An article published by the International Journal of Dentistry states that the edentulous diet has lower amounts of the following: fruits, vegetables, fiber, and carotene. They also state there is an increase of cholesterol and saturated fats resulting in a higher prevalence of obesity. Ultimately leading to cardiovascular disease and gastrointestinal disorders. They found that there is higher rates of chronic inflammatory changes in the gastric mucosa, upper gastrointestinal and pancreatic cancer, and peptic or duodenal ulcers (Emami Et al 2013).
In Conclusion, the absence of teeth does have an effect of nutritional health and well-being. It guides the food choices to something softer easier to chew, resulting in possible weight gain.
Betts, Gordon, et al. 23.1 Overview of the Digestive System – Anatomy and Physiology. 13 Apr. 2013, openstax.org/books/anatomy-and-physiology/pages/23-1-overview-of-the-digestive-system.

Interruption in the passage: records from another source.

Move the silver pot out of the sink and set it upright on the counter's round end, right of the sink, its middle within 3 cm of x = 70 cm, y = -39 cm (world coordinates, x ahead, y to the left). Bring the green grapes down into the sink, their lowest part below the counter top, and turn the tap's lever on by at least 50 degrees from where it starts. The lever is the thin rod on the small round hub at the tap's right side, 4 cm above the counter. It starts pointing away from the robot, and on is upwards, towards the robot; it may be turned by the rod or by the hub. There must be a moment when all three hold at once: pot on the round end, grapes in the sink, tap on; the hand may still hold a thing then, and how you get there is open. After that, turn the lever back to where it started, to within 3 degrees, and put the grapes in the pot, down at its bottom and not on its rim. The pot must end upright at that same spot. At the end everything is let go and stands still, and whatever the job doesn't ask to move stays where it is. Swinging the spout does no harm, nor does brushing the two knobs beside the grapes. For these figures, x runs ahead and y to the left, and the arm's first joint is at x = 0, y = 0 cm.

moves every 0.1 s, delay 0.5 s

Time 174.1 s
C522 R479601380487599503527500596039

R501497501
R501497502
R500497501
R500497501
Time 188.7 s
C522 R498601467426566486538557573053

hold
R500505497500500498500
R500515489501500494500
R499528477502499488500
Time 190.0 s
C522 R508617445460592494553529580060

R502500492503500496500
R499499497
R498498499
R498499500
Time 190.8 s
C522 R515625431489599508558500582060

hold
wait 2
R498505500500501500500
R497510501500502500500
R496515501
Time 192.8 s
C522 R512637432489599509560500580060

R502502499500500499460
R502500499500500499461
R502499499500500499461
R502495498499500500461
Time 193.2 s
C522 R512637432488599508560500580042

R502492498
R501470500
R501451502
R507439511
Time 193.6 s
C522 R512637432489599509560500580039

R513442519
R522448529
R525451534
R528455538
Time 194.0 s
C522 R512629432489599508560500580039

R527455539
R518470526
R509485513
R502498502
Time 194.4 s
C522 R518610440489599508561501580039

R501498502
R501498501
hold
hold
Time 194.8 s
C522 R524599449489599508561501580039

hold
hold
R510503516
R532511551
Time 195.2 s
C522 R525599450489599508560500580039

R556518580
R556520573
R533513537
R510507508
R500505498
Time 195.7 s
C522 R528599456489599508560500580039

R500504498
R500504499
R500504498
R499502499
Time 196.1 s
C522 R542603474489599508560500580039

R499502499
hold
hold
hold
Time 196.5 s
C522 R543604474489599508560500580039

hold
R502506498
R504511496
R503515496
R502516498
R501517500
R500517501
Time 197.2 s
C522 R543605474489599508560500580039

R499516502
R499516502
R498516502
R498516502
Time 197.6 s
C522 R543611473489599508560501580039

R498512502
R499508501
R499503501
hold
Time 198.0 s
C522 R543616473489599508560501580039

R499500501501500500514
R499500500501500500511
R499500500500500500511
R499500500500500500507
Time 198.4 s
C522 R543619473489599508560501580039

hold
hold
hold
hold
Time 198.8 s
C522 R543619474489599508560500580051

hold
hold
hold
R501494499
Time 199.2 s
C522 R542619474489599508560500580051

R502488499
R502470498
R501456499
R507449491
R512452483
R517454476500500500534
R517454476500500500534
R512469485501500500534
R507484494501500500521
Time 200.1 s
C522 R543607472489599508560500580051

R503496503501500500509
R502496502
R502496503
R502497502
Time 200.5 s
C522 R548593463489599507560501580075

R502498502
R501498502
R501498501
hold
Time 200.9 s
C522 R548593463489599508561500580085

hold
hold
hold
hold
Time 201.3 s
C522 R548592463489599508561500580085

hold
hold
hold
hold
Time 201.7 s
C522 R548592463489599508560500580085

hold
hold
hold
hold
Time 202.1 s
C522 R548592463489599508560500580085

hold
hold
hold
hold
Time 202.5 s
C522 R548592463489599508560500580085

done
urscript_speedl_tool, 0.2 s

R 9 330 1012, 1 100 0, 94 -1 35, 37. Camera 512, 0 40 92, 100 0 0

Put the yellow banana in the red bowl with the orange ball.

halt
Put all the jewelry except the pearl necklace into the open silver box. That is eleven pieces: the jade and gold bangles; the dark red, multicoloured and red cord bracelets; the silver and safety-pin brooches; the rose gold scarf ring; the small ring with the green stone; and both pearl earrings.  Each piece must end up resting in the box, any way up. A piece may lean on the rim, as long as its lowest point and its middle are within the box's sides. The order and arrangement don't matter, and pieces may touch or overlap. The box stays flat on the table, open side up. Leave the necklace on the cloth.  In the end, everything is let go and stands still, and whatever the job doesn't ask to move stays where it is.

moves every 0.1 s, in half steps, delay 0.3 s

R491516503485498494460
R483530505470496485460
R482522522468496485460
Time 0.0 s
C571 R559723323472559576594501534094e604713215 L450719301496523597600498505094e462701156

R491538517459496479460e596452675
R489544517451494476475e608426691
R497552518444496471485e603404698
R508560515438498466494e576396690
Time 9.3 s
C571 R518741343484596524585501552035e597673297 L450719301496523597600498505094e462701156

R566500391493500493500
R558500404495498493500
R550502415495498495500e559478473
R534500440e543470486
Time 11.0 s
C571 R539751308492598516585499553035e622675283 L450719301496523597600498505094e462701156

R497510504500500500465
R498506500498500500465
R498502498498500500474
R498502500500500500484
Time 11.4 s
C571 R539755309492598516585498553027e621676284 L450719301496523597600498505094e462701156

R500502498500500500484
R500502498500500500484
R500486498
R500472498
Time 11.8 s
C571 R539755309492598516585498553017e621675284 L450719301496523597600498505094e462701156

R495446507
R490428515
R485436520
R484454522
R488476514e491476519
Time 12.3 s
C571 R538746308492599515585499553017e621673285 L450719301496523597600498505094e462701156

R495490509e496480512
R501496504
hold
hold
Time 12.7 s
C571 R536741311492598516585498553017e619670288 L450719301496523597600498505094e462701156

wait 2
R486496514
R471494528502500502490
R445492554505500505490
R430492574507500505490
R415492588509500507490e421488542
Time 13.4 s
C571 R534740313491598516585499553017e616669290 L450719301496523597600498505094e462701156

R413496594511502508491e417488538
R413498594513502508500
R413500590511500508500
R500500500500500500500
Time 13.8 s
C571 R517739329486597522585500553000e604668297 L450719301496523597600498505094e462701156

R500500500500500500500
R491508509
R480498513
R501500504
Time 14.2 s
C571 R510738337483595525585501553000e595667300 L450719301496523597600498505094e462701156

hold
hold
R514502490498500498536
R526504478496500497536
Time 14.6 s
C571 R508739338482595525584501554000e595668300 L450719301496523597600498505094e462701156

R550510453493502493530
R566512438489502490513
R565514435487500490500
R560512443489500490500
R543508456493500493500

Lee, Jung Sun, et al. Edentulism and Nutritional Status in a Biracial Sample Of Well-Functioning, Community-Dwelling Elderly: The Health, Aging, and Body Composition Study. 1 Feb. 2004, academic.oup.com/ajcn/article/79/2/295/4690095?login=true.
Emami, Elham, et al. The Impact of Edentulism on Oral and General Health. 8 May 2013, www.hindawi.com/journals/ijd/2013/498305/#abstract.